Лена давно уже все поняла… Так вот почему Володя не любил рассказывать о своих родителях, всячески избегал разговоров на эту тему. Лена знала только, что отец его — партийный работник очень высокого ранга. (После этого странного визита она узнала, что отец — ни много, ни мало — второй секретарь обкома партии, а мать — профессор медицинского института…)
— Поняла. Все поняла! Володя сюда ходить не будет, успокойтесь…
Не хотелось жить… Толпа в белых халатах, топоча, исчезла за дверью ординаторской.
…Не хотелось жить. Это ощущение, как заклинание, как молитва, все реже покидало ее. "Не хочу жить… Зачем? В этом мире, где никто никому не нужен, где каждый — сам по себе, где на виду у множества себе подобных ты погибаешь медленной и страшной смертью от тоски и одиночества, — зачем в таком мире жить?!" Безысходность.
Володя все-таки пришел — на другой же день после визита отца.
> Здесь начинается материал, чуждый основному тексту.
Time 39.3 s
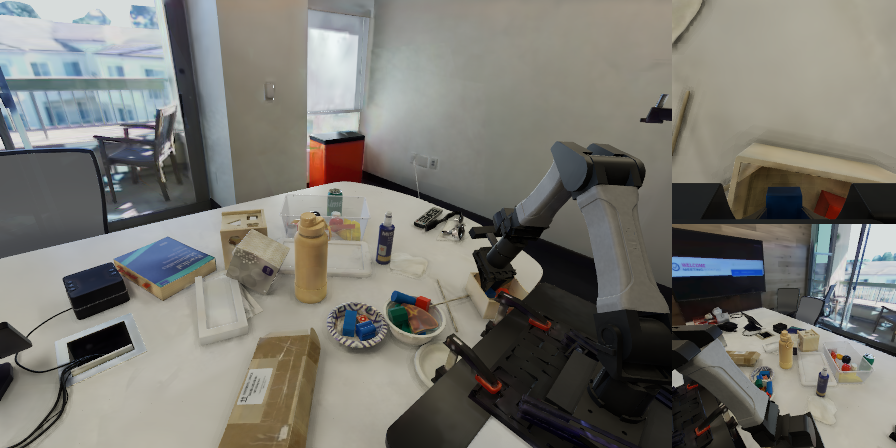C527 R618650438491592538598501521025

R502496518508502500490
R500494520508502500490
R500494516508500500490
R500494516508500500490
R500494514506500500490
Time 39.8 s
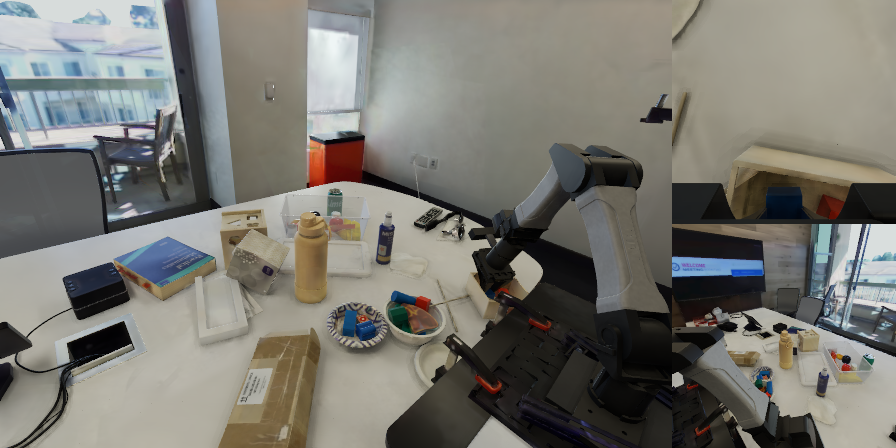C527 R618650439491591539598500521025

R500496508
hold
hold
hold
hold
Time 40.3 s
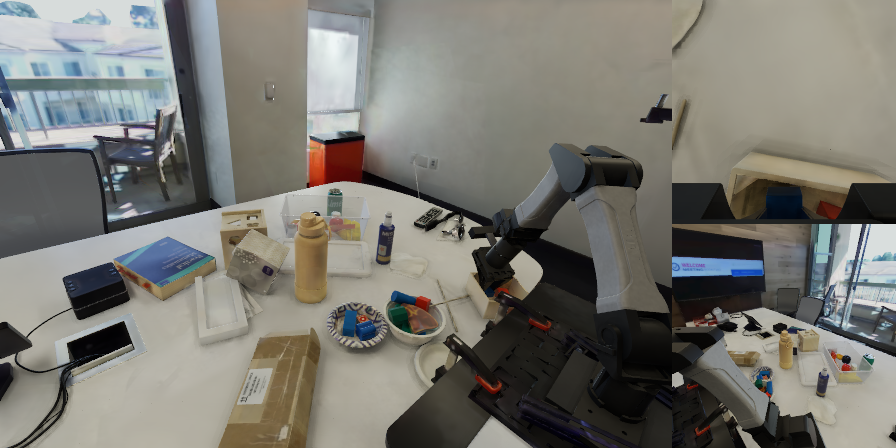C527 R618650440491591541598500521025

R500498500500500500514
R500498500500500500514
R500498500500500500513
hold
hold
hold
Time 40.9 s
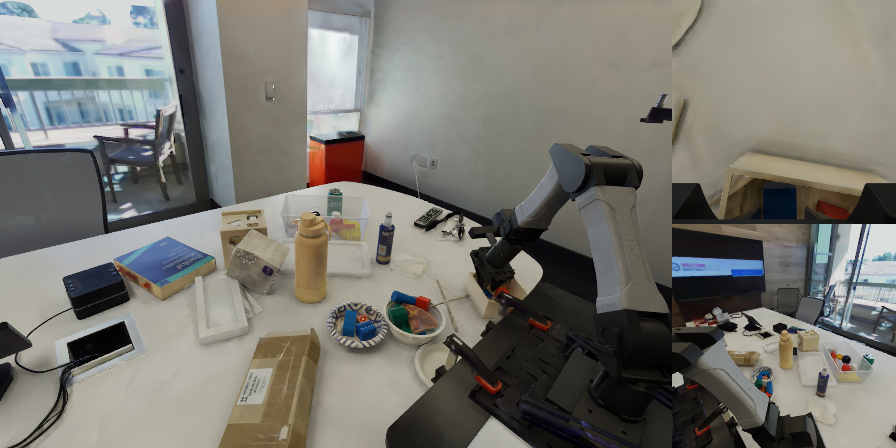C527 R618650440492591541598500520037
Лицо его было бледно и как-то необыкновенно решительно, хотя в нем уже чувствовались смятение и внутренний разлад.
— Зачем ты пришел?
— К тебе пришел… А разве ты не хочешь меня видеть?
— Нет, не хочу.
— Но почему?
— Потому, что твой отец ужасно обеспокоен твоей судьбой. Он полагает, что я тебя уже успела совратить. И учебу ты запустил. И виновата в этом, получается, я. Так, что уходи, пожалуйста, и не приходи больше никогда. Спасибо тебе за все. Но — не приходи!
— Но погоди, Лена, погоди, я тебе все сейчас объясню! — забормотал Владимир, мучительно краснея. — Ты только послушай меня!
— Я — псих, шизофреничка, понятно тебе это! Ведь это действительно смешно: медик бегает к девке из психушки! Очень оригинально, ничего не скажешь! Пожалуйста, уходи.
— Но я люблю тебя, Лена!
Словно разверзлась земля… Словно все машины в мире вдруг остановились, все люди притихли, и наступила благословенная и мудрая тишина, врачующая и светлая… О нет, этого не может быть! Нет, нет, нет. Он славный парень, но такой груз не вытянет! Любит? Тем более!..
— Пожалуйста, уходи, — решительно и твердо повторила она. А сама с замиранием сердца ждала: ну пусть он напоследок еще один только раз скажет это слово…
— Я люблю тебя. Все равно — люблю! — повторил он. И пошел прочь, не оглядываясь…
Время растянулось, как в замедленной съемке. Казалось, что она не выдержит, сорвется с кровати и кинется следом.
Дверь захлопнулась… И все машины в мире разом взревели и ринулись с места, и все люди в мире разом загомонили, от шума и посторонних глаз стало невозможно дышать, думать, жить.